Sunday night, an hour after Amelia's birth, was the first night I was able to take a deep breath in months. I worried every single day of TattooedLiberal's pregnancy. For her digestive issues she's chronicled here, other abdominal issues and for her birth defect that normally puts some pressure on her heart and does not allow her to take a real good deep breath.
She has pectus excavatum or "sunken chest."
[It] is the most common congenital deformity of the anterior wall of the chest, in which several ribs and the sternum grow abnormally. This produces a caved-in or sunken appearance of the chest.[2] It can either be present at birth or not develop until puberty.
-wikipedia
Her's was present at birth and it sent me, the first time mother, to the hospital several times within the first weeks after her birth. It scared me, and unfortunately I don't remember the doctors telling me what the problem was. The diagnosis came from my family, because my cousin had a sunken chest. Had the doctors told me instead of just saying "she's fine" - because clearly she wasn't, with every breath cycle her chest seemed to be sucked into her backbone - I would have relaxed more.
And I wouldn't have continually tried to put her on her stomach, which is what they wanted you to do back then. I always had to do it in her sleep and she always would wake crying. I didn't do it much and abandoned it all together when she could roll.
If she wanted to be in that position she could get herself in and out of it, herself.
But as she got older it affected other things. So profound is the lack of space and give on her chest that she could not allow her beloved cat, Tribble,* on her chest without terrible pain.
In pregnancy a fetus normally displaces and pushes organs upward.
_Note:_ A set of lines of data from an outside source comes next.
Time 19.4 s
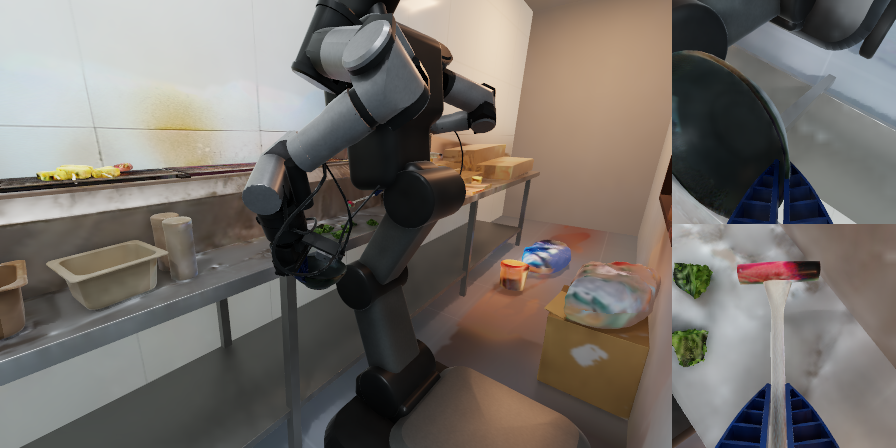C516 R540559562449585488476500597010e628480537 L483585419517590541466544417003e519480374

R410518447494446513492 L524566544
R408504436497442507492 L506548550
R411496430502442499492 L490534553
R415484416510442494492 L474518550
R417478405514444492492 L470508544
With this pregnancy, especially since TattooedLiberal carried high, the displacement would have graver and more uncomfortable affects. The pressure on her heart and lungs might even be life threatening.
So I worried. . .
. . . it was high risk from beginning to end . . .
. . . but I had confidence and some peace of mind that if the pregnancy went south, if my daughter's life was in danger an abortion would be preformed. She would not die from this pregnancy.
Her husband, her family, and his family supported this decision too. If the decision had to be made, her life, was more important. They could always try again.
But now little Amelia is here and still tiny enough that she can lay on her mother's chest and listen to her heart, at least for a few more weeks.
She will be an only child as the physical dangers of this pregnancy, make it unwise and unsafe for TattooedLiberal to be pregnant again.
In a few weeks we will also be there to see, and coo, and celebrate the newest edition to the family. She is so cute.
We are glad that TattooedLiberal was able to make it through and bring a child into the world.
We are also grateful that she lives in a state that still believes that abortion is a necessary part of women's health care.
Because it is.
TattooedLiberal, husband and baby Amelia are staying at the in-laws for a few weeks. TattooedLiberal is doing well. Oh and baby Amelia has a not only 2 sets of grandparents, but at least 2 sets of living great grandparents, at least 1 living great-great grandparent.
* Named "Tribble" because he was a little ball of fur as a kitten and I made the comment, "He looks like a Tribble with legs." and the name stuck.
He tipped the scales at 16 lbs and if you walked behind him you noticed he looked like and walked like a pot bellied pig.